As you can see, my logs are store in a GCS bucket, without slowlyness issue at writing.

My Loki instance (and Grafana) are installed on a small machine, do you think it can be the root cause (the CPU usage seems good during the slow queries):

  • Ubuntu 20.04 x86/64
  • 50GB SSD
  • GCP Instance type e2-standard-2 (2 vCPU, 8GB Memory)

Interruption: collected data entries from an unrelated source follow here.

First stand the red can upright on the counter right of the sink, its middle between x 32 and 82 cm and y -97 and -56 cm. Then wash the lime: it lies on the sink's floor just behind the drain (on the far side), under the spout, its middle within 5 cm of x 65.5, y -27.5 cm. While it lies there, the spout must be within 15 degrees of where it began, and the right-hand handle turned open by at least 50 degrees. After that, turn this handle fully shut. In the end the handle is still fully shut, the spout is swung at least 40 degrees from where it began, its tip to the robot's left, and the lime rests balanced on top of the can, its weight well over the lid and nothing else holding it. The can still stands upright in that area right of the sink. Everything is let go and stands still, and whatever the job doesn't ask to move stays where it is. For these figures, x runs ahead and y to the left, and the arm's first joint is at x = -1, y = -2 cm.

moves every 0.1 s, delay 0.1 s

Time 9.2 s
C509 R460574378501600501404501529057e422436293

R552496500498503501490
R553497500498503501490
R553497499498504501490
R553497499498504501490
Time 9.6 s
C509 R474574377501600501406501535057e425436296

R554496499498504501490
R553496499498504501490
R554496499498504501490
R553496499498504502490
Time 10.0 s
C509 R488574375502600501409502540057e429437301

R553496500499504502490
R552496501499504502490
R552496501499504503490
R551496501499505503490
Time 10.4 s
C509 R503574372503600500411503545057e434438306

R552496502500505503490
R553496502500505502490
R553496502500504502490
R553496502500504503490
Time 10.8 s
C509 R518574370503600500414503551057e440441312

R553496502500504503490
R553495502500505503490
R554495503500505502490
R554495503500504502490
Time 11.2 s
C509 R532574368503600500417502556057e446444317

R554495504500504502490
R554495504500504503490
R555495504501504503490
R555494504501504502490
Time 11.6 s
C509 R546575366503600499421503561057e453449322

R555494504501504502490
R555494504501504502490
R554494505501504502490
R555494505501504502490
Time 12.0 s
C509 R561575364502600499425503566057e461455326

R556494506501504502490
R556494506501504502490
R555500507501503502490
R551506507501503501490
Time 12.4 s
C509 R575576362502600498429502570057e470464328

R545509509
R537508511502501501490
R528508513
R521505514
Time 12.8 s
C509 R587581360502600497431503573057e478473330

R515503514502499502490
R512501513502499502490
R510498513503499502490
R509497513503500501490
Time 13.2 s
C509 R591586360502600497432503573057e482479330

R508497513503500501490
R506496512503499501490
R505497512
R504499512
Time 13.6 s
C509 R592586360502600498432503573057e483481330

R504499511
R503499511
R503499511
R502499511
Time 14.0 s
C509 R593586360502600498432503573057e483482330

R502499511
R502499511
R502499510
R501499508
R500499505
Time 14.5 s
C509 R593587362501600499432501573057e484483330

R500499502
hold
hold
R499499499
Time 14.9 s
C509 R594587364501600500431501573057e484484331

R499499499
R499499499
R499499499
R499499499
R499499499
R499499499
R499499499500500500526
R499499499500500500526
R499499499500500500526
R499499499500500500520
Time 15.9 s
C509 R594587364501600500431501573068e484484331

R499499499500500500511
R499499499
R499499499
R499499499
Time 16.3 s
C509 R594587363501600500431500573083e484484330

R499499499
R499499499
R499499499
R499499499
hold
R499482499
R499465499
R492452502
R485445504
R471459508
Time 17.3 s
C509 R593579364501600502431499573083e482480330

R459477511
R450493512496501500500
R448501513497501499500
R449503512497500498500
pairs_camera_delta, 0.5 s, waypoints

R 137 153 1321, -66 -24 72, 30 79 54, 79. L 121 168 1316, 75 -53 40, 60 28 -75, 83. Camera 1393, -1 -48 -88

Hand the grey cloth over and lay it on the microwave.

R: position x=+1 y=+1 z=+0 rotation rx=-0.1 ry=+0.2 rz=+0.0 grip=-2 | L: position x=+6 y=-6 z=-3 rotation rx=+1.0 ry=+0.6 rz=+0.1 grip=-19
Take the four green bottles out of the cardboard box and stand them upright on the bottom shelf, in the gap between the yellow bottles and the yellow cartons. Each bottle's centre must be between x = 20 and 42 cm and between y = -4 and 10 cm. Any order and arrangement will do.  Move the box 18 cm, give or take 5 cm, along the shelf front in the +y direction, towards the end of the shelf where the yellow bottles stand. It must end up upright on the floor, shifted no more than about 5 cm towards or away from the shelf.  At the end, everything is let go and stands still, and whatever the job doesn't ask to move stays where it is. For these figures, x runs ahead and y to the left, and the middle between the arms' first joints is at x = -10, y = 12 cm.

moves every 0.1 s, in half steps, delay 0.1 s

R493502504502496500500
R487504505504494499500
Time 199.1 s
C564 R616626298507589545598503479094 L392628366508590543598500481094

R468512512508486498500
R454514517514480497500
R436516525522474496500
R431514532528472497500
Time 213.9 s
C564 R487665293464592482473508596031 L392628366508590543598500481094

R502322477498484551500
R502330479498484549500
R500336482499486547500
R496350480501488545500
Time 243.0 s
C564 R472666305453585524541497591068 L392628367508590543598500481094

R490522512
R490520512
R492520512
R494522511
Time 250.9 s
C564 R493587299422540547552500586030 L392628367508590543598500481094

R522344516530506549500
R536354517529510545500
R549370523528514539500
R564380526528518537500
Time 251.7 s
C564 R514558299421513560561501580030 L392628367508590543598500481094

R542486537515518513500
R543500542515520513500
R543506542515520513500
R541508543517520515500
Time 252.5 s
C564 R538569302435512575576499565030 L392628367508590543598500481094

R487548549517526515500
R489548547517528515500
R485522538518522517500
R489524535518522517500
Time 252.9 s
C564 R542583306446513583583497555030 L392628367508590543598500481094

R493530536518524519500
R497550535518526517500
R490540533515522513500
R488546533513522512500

Edit : Tried on local machine with 8 core CPU but still using GCS, result still slow

Looks like you have only one instance, is that correct? If so that may be the cause of slowness. Loki’s performance comes from distribution, you really need more than one reader with query frontend to achieve the sort of performance you want. This is what our test looks like with 2 QFs and 3 queriers:

Summary.BytesProcessedPerSecond  803 MB
Summary.LinesProcessedPerSecond  3579091
Summary.TotalBytesProcessed 	 3.4 GB
Summary.TotalLinesProcessed 	 15189251
Summary.ExecTime 		 4.243884866s
Summary.QueueTime 		 0s

Yes I use only one instance. Thanks for the suggestion, I’ll try to use more but don’t know how, looking for documentation about.

But, I think there is another cause in the GCS integration. The stat that makes me think that, or that I dont understand is this one:

Querier.ChunksDownloadTime       37.078656774s

It’s so weird, how may I have 37s of DownloadTime for a 3.6s ExecTime :upside_down_face: ?